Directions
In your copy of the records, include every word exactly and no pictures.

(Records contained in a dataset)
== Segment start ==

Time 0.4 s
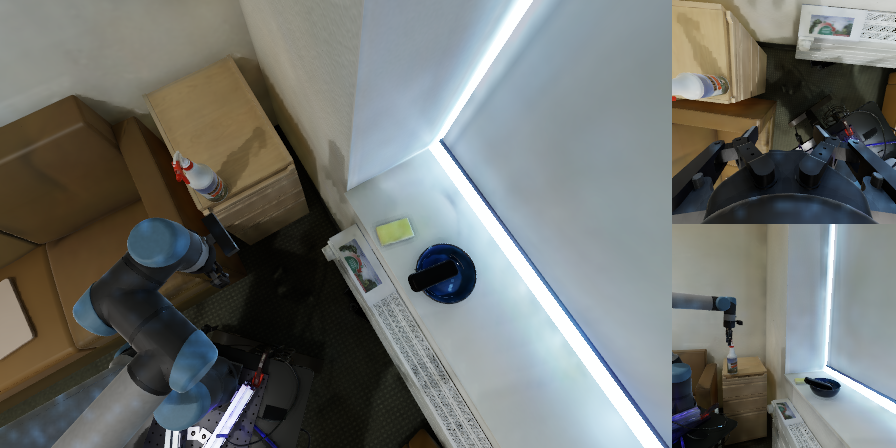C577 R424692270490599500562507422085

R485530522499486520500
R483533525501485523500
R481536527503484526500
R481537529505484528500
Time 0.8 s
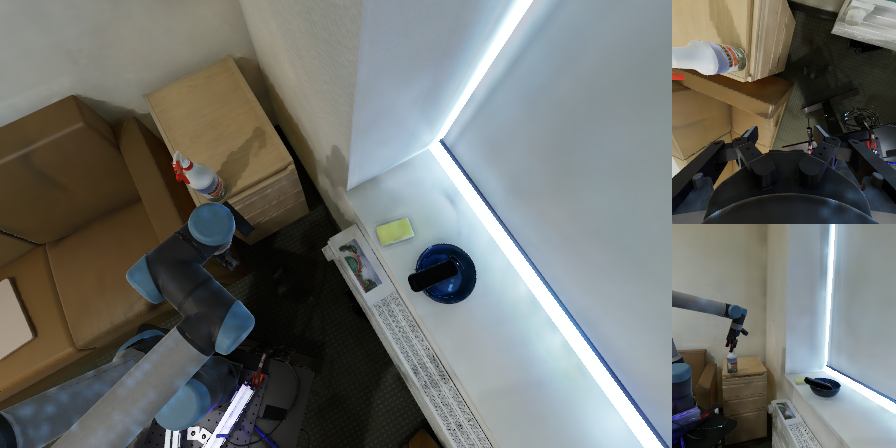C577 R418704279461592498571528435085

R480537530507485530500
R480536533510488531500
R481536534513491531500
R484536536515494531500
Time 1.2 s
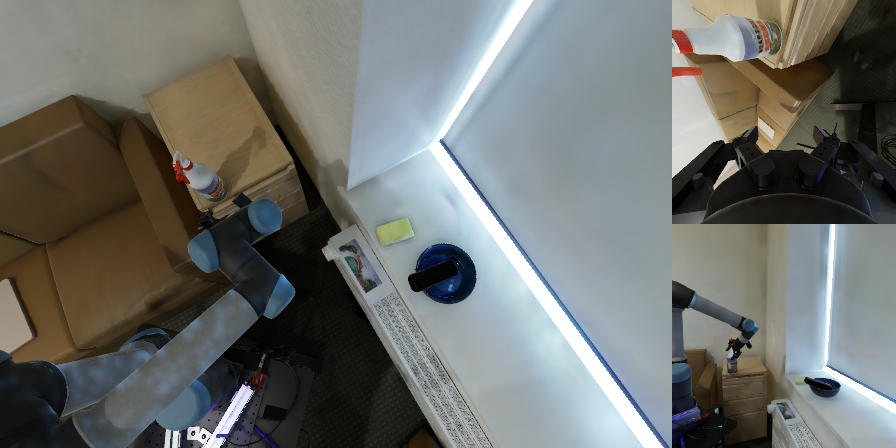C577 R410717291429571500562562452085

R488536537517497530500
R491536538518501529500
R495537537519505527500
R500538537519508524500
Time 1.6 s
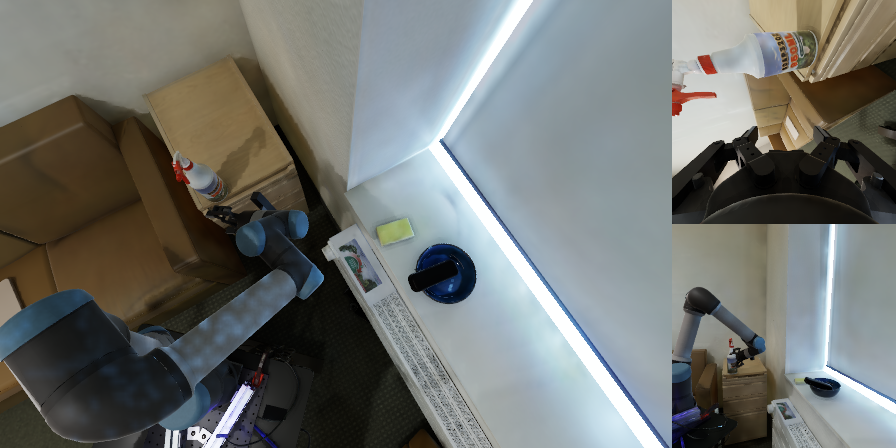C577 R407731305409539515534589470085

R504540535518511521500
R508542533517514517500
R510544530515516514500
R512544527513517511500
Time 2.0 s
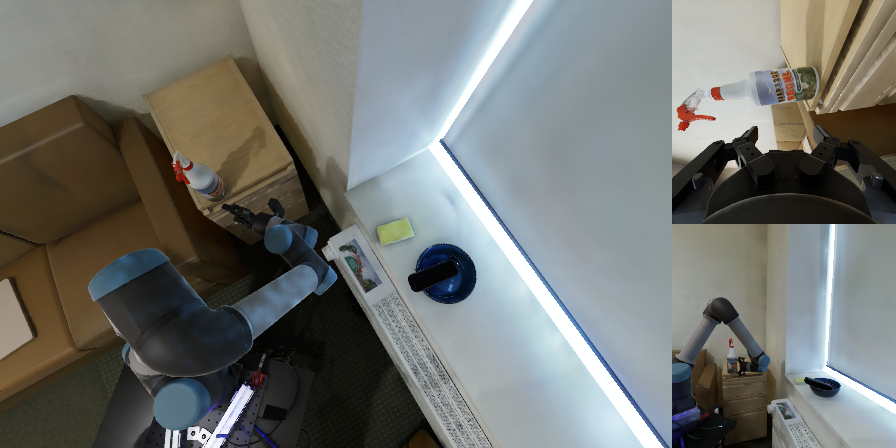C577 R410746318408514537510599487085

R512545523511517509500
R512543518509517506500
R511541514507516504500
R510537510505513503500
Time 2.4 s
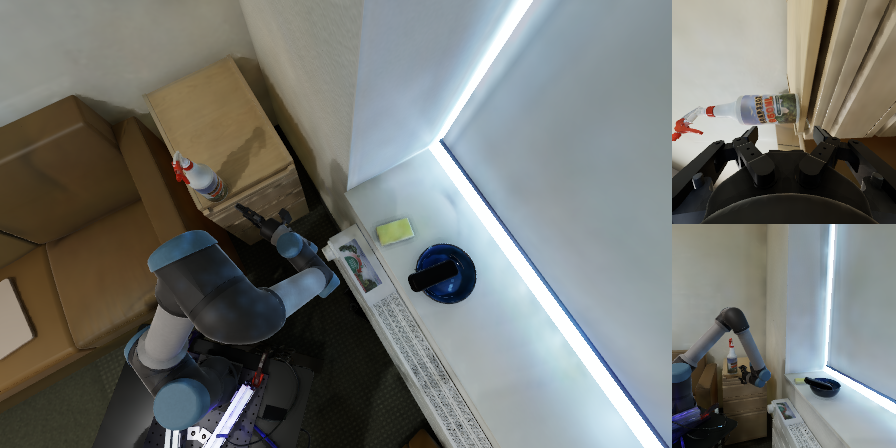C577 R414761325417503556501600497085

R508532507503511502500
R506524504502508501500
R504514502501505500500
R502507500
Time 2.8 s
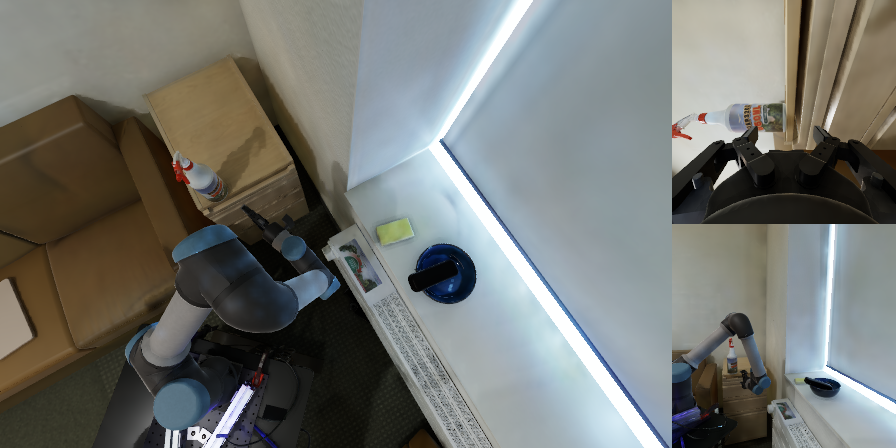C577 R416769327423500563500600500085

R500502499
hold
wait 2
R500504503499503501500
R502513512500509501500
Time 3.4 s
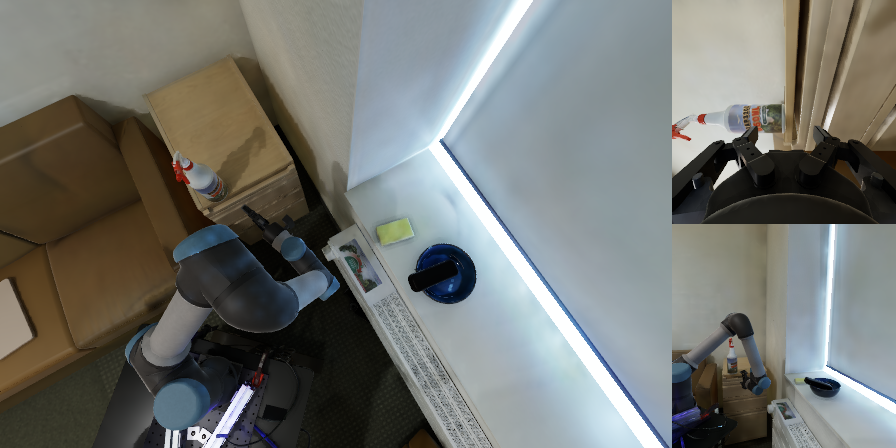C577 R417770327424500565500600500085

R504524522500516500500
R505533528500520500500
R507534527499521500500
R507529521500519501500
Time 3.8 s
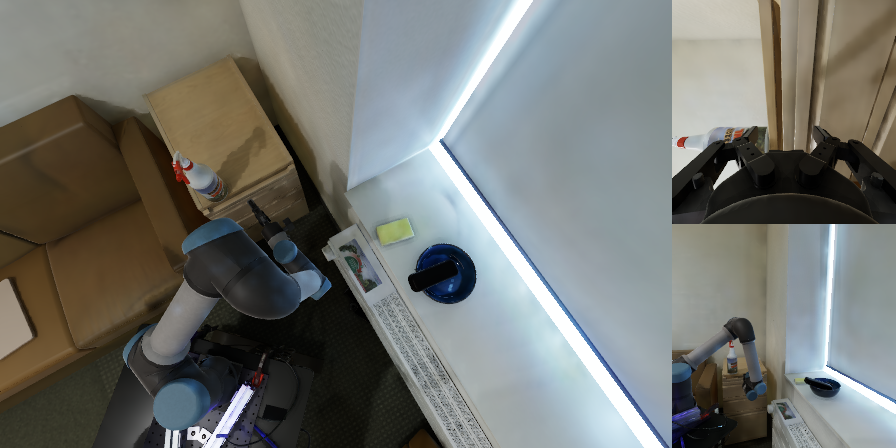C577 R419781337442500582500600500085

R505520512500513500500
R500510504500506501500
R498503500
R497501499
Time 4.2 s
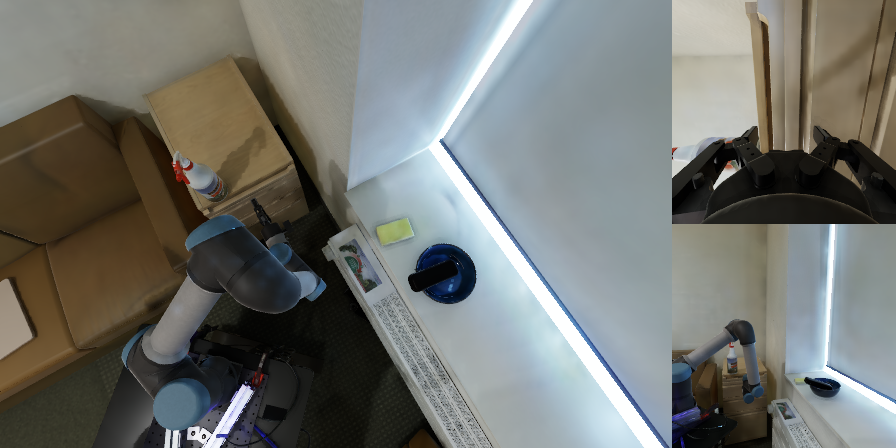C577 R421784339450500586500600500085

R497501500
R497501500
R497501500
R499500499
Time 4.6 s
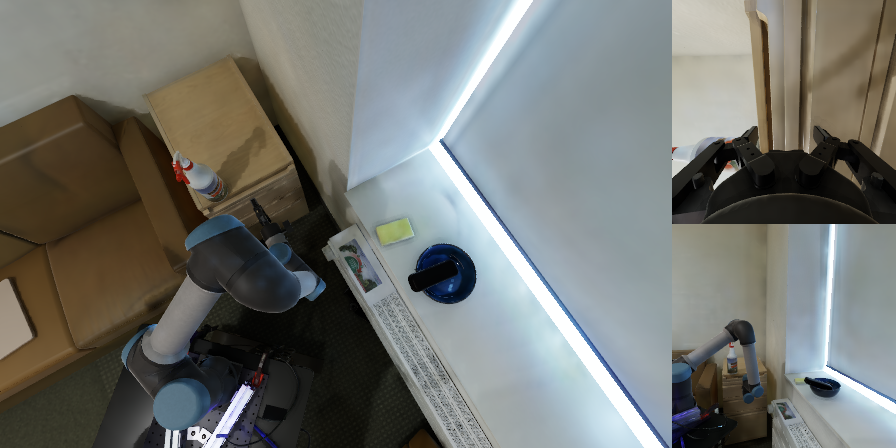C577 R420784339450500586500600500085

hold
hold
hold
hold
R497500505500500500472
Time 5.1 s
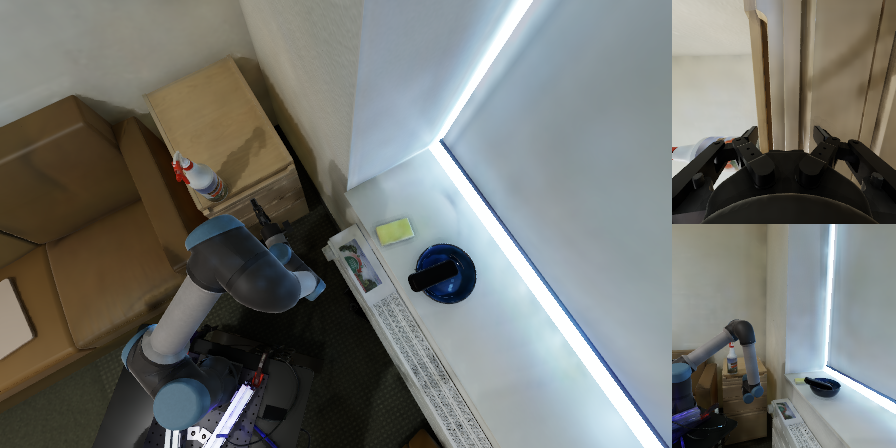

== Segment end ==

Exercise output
Time 0.4 s
C577 R424692270490599500562507422085

R485530522499486520500
R483533525501485523500
R481536527503484526500
R481537529505484528500
Time 0.8 s
C577 R418704279461592498571528435085

R480537530507485530500
R480536533510488531500
R481536534513491531500
R484536536515494531500
Time 1.2 s
C577 R410717291429571500562562452085

R488536537517497530500
R491536538518501529500
R495537537519505527500
R500538537519508524500
Time 1.6 s
C577 R407731305409539515534589470085

R504540535518511521500
R508542533517514517500
R510544530515516514500
R512544527513517511500
Time 2.0 s
C577 R410746318408514537510599487085

R512545523511517509500
R512543518509517506500
R511541514507516504500
R510537510505513503500
Time 2.4 s
C577 R414761325417503556501600497085

R508532507503511502500
R506524504502508501500
R504514502501505500500
R502507500
Time 2.8 s
C577 R416769327423500563500600500085

R500502499
hold
wait 2
R500504503499503501500
R502513512500509501500
Time 3.4 s
C577 R417770327424500565500600500085

R504524522500516500500
R505533528500520500500
R507534527499521500500
R507529521500519501500
Time 3.8 s
C577 R419781337442500582500600500085

R505520512500513500500
R500510504500506501500
R498503500
R497501499
Time 4.2 s
C577 R421784339450500586500600500085

R497501500
R497501500
R497501500
R499500499
Time 4.6 s
C577 R420784339450500586500600500085

hold
hold
hold
hold
R497500505500500500472
Time 5.1 s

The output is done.